Examples of internal measures include self-scoring assessments that can be administered initially and at regular intervals in the coaching process, changes in the client’s awareness of self and others and shifts in thinking which inform more effective actions.
Is coaching a sound investment?
Working with a coach requires a personal commitment of time and energy as well as a financial commitment. Clients should consider both the desired benefits as well as the anticipated length of time to be spent in coaching. Since the coaching relationship is predicated on clear communication, any financial concerns or questions should be voiced in initial conversations before the agreement is made.
How does coaching differ from other professional services?
Professional coaching focuses on a client’s work and life as it relates to goal setting, outcome creation and personal change management. In an effort to understand what a coach is, it can be helpful to distinguish professional coaching from other professions that provide organizational support.
- Mentoring - Mentoring, which can be thought of as guiding from one’s own experience is sometimes confused with coaching. Although some coaches provide mentoring as part of their coaching, such as in mentor coaching new coaches, coaches are not typically mentors to those they coach.
- Training - Training programmes are based on the acquisition of certain learning objectives as set out by the trainer. Though objectives are clarified in the coaching process, they are set by the client with the coach's guidance. Training also assumes a linear learning path which coincides with an established curriculum. Coaching is less linear without a set curriculum plan.

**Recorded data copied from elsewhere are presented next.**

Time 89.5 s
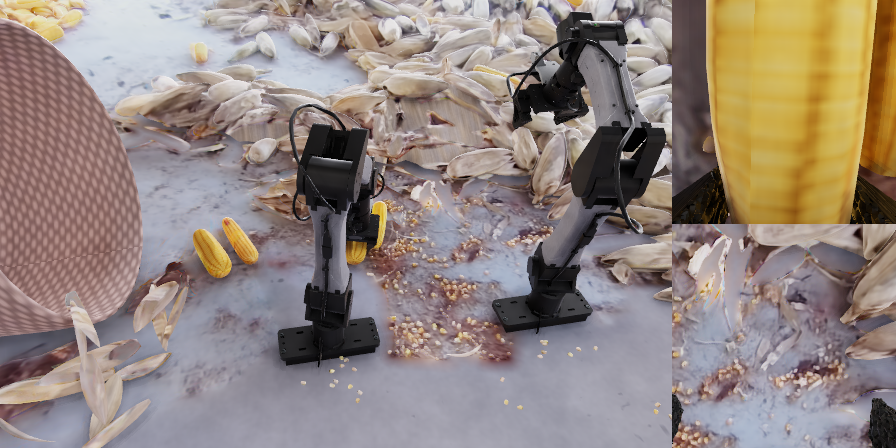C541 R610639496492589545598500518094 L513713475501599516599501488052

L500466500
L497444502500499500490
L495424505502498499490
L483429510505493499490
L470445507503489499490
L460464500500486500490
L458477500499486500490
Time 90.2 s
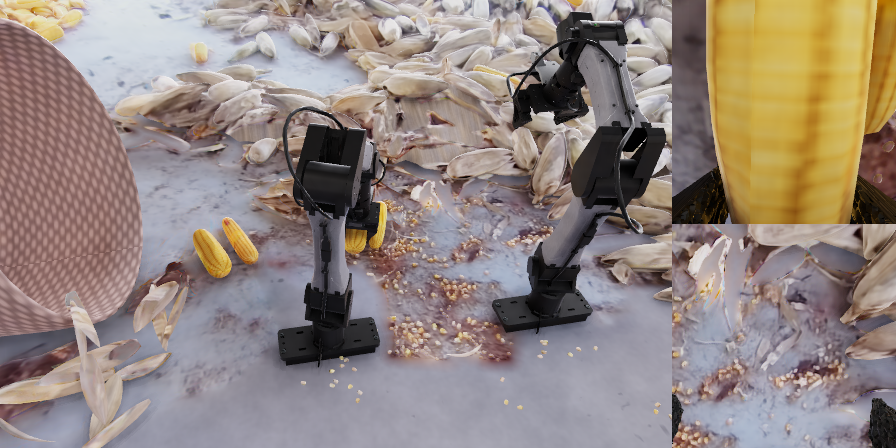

- Consulting - Consultants may be retained by clients or organizations because of their special expertise. While consulting approaches vary widely, there is often an assumption that the consultant diagnoses problems and prescribes, and sometimes implements solutions. In general, the assumption with coaching is that clients are capable of generating their own solutions, with the coach supplying supportive, discovery-based approaches and frameworks.

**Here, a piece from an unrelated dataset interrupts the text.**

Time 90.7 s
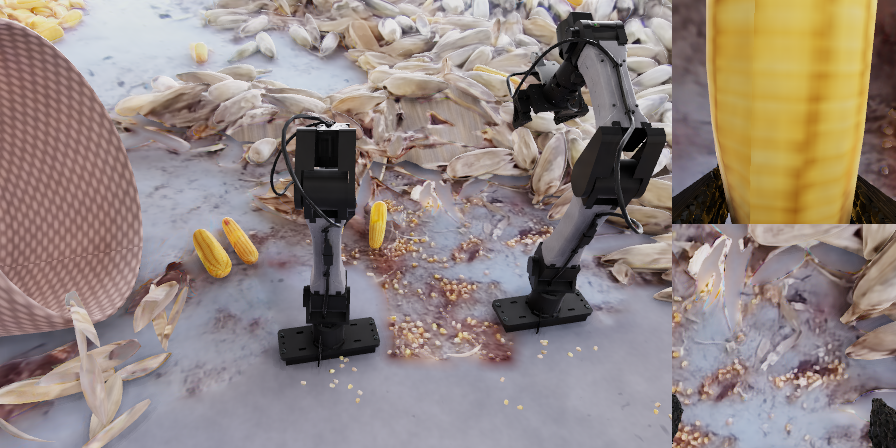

- Sports Coaching - though sports metaphors are often used, professional coaching is very different from the traditional sports coaching. The sports coach is often seen as an expert who guides and directs the behaviour of individuals or teams based on his or her greater experience and knowledge. Professional coaches possess these qualities, but it is the experience and knowledge of the client that determines the direction. Additionally, professional coaching, unlike sports coaching, does not focus on behaviours that are being executed poorly or incorrectly. Instead, the focus is on identifying opportunity for development based on client strengths and capabilities.